The hospital experience can be difficult for families. Here's how one program is helping families and patients with special needs feel at ease.
By Leslie Fischer
The program works directly with the hospital’s child life team, sending specialists to meet patients upon their arrival to the hospital. Providers in the program work to assuage hospital, procedural or visit-induced fear and anxiety for the child, while curtailing stress for the parent and streamlining process for the provider. The STAR program helps Winthrop make each experience a positive one for its participants. “What differentiates this program from a traditional child life program is that it specifically targets kids with special needs,” says Lori Martin, STAR program pediatric coordinator. “Knowing patient triggers beforehand is key. We can provide comforts, like the right color blanket or special music.”

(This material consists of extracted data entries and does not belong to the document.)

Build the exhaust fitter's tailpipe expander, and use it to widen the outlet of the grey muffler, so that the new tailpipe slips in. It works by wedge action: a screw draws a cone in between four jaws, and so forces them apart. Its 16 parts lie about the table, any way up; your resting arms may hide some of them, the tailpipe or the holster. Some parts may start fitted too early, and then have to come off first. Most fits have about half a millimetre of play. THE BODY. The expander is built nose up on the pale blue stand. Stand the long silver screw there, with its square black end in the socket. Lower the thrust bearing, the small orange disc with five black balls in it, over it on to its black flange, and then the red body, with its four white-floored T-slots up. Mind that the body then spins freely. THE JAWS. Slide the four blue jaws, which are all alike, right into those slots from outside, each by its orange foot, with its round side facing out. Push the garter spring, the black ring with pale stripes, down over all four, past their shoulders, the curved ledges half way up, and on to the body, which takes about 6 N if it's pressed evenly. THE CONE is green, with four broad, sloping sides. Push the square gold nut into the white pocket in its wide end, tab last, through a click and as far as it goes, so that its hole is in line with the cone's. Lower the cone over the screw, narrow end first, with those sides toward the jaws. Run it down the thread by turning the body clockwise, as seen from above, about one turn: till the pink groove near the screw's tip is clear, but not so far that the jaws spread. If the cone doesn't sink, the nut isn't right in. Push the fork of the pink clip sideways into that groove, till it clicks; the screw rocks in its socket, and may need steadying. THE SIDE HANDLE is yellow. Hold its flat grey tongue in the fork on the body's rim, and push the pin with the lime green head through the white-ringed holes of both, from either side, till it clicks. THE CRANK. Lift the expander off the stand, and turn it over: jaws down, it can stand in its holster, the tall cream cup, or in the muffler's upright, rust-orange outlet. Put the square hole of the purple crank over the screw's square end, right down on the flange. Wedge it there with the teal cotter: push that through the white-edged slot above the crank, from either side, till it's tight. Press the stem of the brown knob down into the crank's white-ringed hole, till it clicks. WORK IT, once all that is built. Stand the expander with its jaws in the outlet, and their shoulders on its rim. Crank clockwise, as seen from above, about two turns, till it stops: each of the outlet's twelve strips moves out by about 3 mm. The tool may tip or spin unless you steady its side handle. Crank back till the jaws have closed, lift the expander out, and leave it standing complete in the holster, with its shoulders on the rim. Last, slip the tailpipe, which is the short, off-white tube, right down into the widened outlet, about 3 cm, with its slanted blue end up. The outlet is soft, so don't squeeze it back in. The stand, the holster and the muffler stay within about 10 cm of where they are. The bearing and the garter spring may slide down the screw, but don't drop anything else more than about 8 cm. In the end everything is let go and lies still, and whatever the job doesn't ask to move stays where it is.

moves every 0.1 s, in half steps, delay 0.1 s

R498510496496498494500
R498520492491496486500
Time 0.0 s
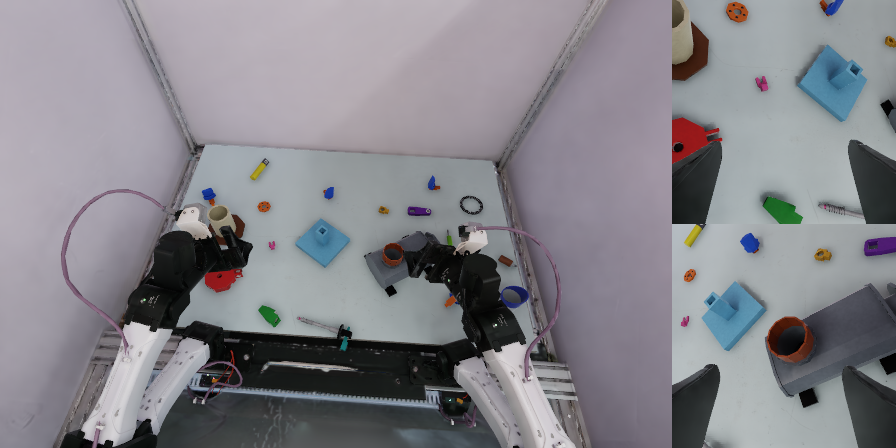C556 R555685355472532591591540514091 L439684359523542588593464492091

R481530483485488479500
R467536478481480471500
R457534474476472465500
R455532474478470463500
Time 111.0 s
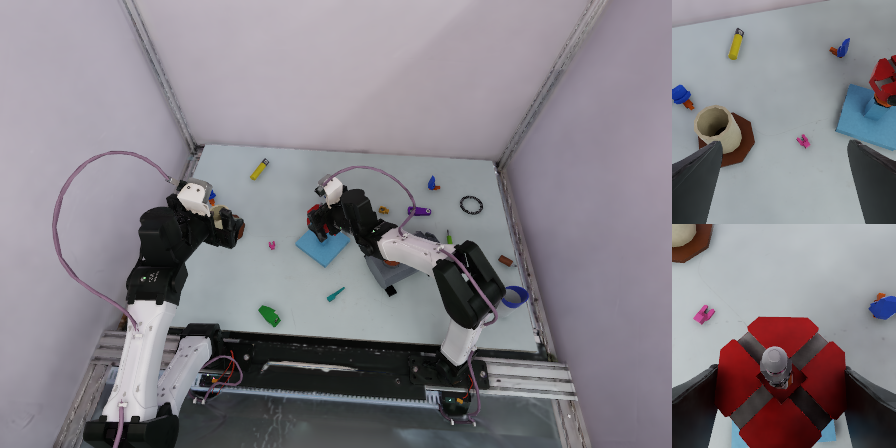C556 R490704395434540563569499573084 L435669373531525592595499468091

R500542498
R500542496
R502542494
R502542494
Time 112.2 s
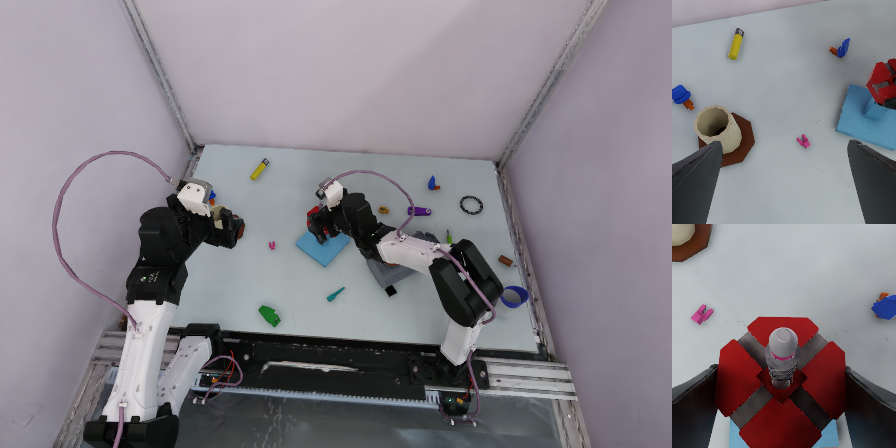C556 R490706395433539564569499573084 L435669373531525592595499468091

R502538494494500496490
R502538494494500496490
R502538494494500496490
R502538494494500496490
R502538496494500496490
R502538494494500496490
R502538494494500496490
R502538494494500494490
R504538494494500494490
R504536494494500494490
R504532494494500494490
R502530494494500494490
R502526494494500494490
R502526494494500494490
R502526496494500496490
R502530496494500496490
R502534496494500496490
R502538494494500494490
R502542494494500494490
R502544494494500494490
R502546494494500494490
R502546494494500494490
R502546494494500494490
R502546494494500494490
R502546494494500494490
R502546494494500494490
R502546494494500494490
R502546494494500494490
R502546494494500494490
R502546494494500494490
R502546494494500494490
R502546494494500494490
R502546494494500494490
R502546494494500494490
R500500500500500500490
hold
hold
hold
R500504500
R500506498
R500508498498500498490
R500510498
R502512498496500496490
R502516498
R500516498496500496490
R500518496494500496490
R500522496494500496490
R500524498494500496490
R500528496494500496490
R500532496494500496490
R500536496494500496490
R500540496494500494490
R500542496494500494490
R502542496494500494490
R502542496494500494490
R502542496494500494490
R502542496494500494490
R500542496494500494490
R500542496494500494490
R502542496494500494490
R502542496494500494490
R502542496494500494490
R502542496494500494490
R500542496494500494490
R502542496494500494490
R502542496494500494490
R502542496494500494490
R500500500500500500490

Because this population can sometimes be difficult to calm—often what leads to an unsuccessful visit—taking proactive precautions is vital. “We hold patienttailored meetings with the families where we discuss patient strengths,” says Nicole Almeida, child life program director. “We’ve created fine-tuned care, personalized around patient triggers and effectiveness.” Capitalizing on research proving the effectiveness of a set plan and distinct order or operations, the team is successful when carrying out their mission and doctors are better able to treat children.

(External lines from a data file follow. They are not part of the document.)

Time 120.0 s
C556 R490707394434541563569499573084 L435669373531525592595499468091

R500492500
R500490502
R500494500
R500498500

The STAR program is most effective when families take the reins. After filling out basic paperwork with patient preferences (see “All About the Patient,” right) families take the lead to ensure hospital staff are aware of all upcoming appointments, spontaneous emergency visits and their desire for specialized care. The completed form tells the team all about the patient, such as favorite colors, snacks or how to tell if he or she is upset. By employing a “help us help you” work model, the team can spend more time focused on helping patients.
Here’s how the program works. Before a visit to the hospital, the parent refers to the STAR card, (a credit card-sized resource with program contact information), calls the STAR hotline, and speaks directly with a child life specialist. After providing the patient’s name, appointment time and nature of the visit, the specialist pulls up the detailed patient profile and visit experience log. Using this information, the specialist creates a care delivery plan based on the patient’s needs.

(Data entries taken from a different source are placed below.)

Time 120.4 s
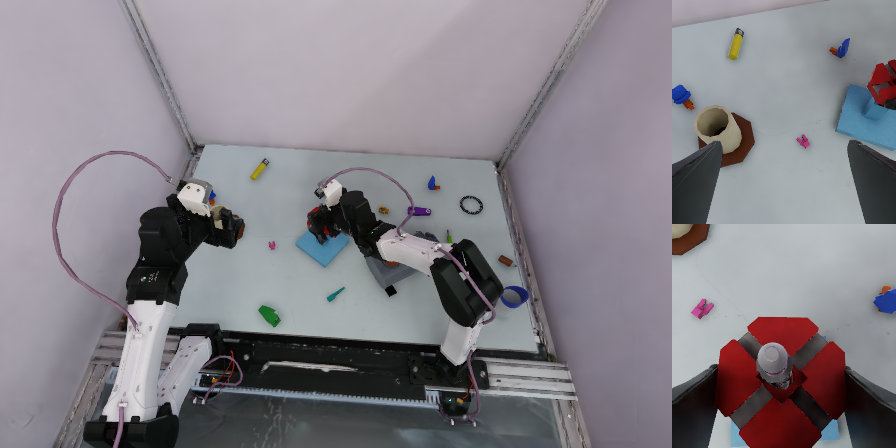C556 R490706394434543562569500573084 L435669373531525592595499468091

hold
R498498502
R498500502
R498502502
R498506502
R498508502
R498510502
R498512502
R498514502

The child’s comfort is at the core of every action plan. Whether the specialist navigates back routes throughout the hospital to hasten the care process and bypass waiting rooms, or simply meets the patient at the front door with a favorite color of balloon, the goal is to provide a sense of security during each interaction. “We are pediatric allies, not adversaries, to all children,” says Frederick Daum, M.D., chief of pediatric gastroenterology, hepatology and nutrition and the first physician to identify the need for specialized care at Winthrop. “We are trying to relate to this special patient population regarding their needs.”
To do so, the specialist remains with the child for the duration of the visit, employing demonstration, distraction and role playing techniques as necessary. Additionally, if the patient undergoes surgery, the specialist will stay with the child as he or she calmly falls asleep and is by the patient’s side when he or she wakes up. The specialist also coordinates logistical details so the child is in the same room during post-op. The specialist is at the patient’s side throughout the entirety of the visit, providing continuity in surroundings and smooth transitions between care.
These tactics are intentional efforts to mend holes in the care delivery process. “Prior to beginning this program, we operated on a ‘catch as catch can’ basis,” Daum says. “But we moved to an entirely different model where planning is central to everything we do.” And families are benefitting. Before enrolling children in the program, parents were just as fearful as their kids, saying they “cringed with dread and fear” at the idea of visits and tests. “But STAR is an amazing program that has completely changed that,” says a parent involved with the program. “My only hope is that more people learn about it and take advantage of it.”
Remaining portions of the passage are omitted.